Deep Learning for Investigating Causal Effects with High-Dimensional Data: Analytic Tools and Applications to Educational Interventions
Alberto Guzman-Alvarez
About the research
Award
NAEd/Spencer Dissertation Fellowship
Award Year
2021
Institution
University of Pittsburgh
Primary Discipline
N/A
Quantitative education research has the potential to be revolutionized by recent developments in machine learning. Realizing these possibilities, however, requires scholars to bridge the worlds of educational research and computer sciences. Through my dissertation, I aim to merge advances in deep learning and causal inference to enable researchers to assess program impacts using quasi-experimental methods with high-dimensional data. First, I will develop a new analytical procedure incorporating advances in Deep Learning, specifically Deep Neural Networks, to estimate propensity scores with procedures that flexibly accommodate both high-dimensional data and complex relationships between treatment selection and observable characteristics. Preliminary results suggest that these methods outperform most traditional modeling strategies, particularly when complexities (e.g., non-linearities, interactions) are present in the selection model. Second, I will incorporate this approach into a causal mediation framework that employs a propensity score-based weighting strategy to allow researchers to test potential mechanisms underlying treatment effects. In addition to the methodological contributions, my dissertation also will make substantive contributions to the applied literature. I will employ these methods to evaluate a large-scale college access intervention that offered high school students critical supports to ease their transition into college during the COVID-19 pandemic. In addition to academic papers, I will produce an open-source R package to allow applied researchers to conveniently implement my method.

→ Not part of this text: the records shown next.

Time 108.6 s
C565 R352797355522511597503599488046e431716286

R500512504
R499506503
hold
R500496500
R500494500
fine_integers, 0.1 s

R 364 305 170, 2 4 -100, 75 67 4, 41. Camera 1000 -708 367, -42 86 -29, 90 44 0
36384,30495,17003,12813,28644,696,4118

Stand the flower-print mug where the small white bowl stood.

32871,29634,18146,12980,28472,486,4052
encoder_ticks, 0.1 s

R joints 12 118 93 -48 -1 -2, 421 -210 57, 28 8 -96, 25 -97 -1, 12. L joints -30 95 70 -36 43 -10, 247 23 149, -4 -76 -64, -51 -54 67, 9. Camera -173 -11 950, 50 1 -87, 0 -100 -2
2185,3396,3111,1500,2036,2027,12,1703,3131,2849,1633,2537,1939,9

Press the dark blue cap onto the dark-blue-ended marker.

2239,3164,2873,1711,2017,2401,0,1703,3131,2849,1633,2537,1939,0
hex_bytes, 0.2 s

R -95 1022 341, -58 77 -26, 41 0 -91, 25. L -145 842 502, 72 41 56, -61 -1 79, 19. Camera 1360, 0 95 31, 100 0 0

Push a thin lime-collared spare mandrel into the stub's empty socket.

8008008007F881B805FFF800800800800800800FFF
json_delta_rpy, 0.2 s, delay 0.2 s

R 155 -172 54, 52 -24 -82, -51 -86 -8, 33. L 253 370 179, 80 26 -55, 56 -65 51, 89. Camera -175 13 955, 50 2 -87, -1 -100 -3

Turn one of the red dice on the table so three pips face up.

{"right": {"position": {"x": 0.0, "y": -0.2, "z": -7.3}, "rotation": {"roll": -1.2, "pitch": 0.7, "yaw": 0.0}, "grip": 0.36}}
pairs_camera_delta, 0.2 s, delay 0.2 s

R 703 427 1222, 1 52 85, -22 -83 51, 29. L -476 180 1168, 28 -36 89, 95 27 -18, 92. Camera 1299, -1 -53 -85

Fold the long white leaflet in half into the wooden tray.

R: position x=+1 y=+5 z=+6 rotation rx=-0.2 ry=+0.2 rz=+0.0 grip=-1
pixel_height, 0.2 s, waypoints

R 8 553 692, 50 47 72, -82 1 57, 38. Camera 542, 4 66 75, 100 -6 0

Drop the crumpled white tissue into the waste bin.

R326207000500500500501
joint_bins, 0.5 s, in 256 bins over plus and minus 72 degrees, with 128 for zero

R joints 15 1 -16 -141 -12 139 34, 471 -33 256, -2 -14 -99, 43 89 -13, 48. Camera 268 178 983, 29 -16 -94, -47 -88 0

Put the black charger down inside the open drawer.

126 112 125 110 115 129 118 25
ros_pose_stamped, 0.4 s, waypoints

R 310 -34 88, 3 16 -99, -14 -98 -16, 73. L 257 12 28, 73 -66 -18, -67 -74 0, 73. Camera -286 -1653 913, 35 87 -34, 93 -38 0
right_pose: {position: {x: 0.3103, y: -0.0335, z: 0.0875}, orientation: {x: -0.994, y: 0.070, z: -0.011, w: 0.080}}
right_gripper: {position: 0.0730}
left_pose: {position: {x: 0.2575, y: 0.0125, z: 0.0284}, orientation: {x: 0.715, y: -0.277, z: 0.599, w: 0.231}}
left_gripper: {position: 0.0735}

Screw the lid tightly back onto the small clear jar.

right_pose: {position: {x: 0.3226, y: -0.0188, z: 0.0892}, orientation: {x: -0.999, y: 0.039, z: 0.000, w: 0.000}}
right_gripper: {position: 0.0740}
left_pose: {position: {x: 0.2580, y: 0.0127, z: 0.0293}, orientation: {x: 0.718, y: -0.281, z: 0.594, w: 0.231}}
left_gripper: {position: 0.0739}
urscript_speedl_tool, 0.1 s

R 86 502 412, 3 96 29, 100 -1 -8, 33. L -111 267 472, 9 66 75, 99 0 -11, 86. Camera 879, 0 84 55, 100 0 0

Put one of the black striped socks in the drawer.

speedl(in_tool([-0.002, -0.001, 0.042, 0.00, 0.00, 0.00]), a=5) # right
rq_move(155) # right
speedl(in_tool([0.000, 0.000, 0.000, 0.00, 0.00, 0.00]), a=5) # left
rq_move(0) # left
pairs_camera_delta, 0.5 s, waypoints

About Alberto Guzman-Alvarez
Alberto Guzman-Alvarez is a Ph.D. student in the Department of Educational Foundations, Organization, and Policy at the University of Pittsburgh, School of Education. Proudly raised by Mexican immigrant parents, Alberto approaches his research through his experience as a first-generation student, believing that data can be a tool for social justice. His research focuses on applying and developing quantitative methods for evaluating the effectiveness of education policies and interventions. In particular, he is interested in college access issues affecting first-generation, historically marginalized students. He is broadly interested in educational data science, computational social science, and causal inference. In his dissertation, he merges his methodological and policy interests by developing new methods for evaluating quasi-experimental interventions with high-dimensional data and applying these methods to a large-scale college access intervention.He has published both methodological and policy-focused articles in journals such as Educational Evaluation and Policy Analysis and the Journal of Research on Educational Effectiveness. In his recent policy manuscript, he and his co-author analyzed the administrative cost to colleges and universities of the FAFSA verification mandate. This work has received national attention and has been cited in a congressional committee hearing on college access.He is the K. LeRoy Irvis Pre-Doctoral Fellowship recipient and was recognized as an Equity and Inclusion Fellow by the Association for Public Policy Analysis and Management (APPAM). Prior to his doctoral studies, Alberto earned his B.S. in Psychology from the University of California, Davis, and a Masters in Research Methodology from the University of Pittsburgh.